Friday, May 17, 2013

Tea and cookies for your new team members

What does every development team want? New contributors!

I'd like to suggest a simple process that can turn visitors to your website, list or IRC channel into a successful part of the development team. When people actually contribute, they quickly feel like a valuable part of the group. New people bring fresh energy, and new ideas.

At your next sprint or meeting, start dreaming. Is your user documentation well-written and up-to-date? Do you need promotion, or video guides? How about art or diagrams for your website? Speaking of your website, when was the last time all the links were tested, and it was checked for spelling and grammar?

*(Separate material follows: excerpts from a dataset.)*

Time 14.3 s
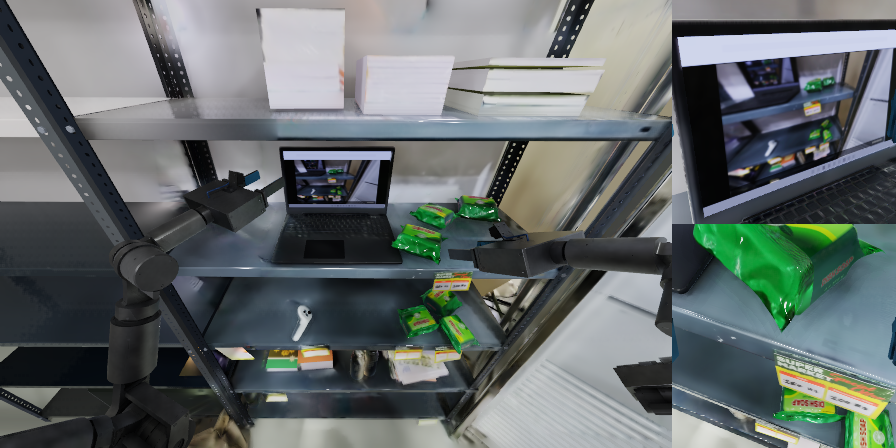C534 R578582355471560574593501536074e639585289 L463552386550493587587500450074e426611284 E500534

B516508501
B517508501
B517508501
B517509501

Create a nice, friendly list of tasks for your newcomers.

Could your codebase use some grooming, for common misspellings, for instance? (EBN is a great source for these). When you run across a bit of code which needs pruning or refactoring, or normalizing signal-slot stuff, the easy thing is to fix it while it's in front of your eyes. Instead, consider which of these small tasks can be filed as a "Junior Job", created for the purpose of getting those knowledgeable people to move from faithful user, to part of the team.

The Bugsquad and Quality Control teams can likely suggest more ideas, too.

KDE Junior Jobs can be easily found: http://kde.org/jj. Teams can create their own shortcut links too, such as Amarok has done, listed in the #amarok IRC channel topic: http://tinyurl.com/amarokjjs. Other tasks can be blogged about, posted on a trello, on the Community wiki; whatever your team likes to use. For more ideas, see http://community.kde.org/Getinvolved.

The Kubuntu team has a list of tasks in Trello, which works well.

So, when you feel like not fixing a little issue, don't feel lazy. Feel responsible! File a bug, make it a JJ, and call attention to those issues when new folks show up and ask, how can I help?


PS: Thanks to the #kde-www team for suggesting this blog. Einar77, neverdingo, mamarok; you are wonderful.